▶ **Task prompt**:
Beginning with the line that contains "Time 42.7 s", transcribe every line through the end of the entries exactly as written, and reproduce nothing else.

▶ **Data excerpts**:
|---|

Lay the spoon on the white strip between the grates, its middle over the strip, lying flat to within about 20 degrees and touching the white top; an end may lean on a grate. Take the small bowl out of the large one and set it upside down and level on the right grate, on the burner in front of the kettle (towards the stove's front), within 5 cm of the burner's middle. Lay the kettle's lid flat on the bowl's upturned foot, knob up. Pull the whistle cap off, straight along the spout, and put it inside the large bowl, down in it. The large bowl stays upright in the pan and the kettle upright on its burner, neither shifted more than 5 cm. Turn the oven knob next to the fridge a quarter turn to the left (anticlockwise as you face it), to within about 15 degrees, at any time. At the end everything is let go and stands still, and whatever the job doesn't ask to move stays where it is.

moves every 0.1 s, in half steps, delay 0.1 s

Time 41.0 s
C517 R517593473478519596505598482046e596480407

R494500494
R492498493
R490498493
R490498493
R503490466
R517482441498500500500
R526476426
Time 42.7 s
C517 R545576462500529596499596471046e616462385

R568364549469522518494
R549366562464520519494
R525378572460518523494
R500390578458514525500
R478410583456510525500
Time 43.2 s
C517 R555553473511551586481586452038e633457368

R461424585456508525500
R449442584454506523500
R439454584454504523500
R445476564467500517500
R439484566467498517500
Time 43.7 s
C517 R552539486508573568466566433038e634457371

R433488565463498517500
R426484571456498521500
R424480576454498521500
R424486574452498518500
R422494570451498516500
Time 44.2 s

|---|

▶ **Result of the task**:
Time 42.7 s
C517 R545576462500529596499596471046e616462385

R568364549469522518494
R549366562464520519494
R525378572460518523494
R500390578458514525500
R478410583456510525500
Time 43.2 s
C517 R555553473511551586481586452038e633457368

R461424585456508525500
R449442584454506523500
R439454584454504523500
R445476564467500517500
R439484566467498517500
Time 43.7 s
C517 R552539486508573568466566433038e634457371

R433488565463498517500
R426484571456498521500
R424480576454498521500
R424486574452498518500
R422494570451498516500
Time 44.2 s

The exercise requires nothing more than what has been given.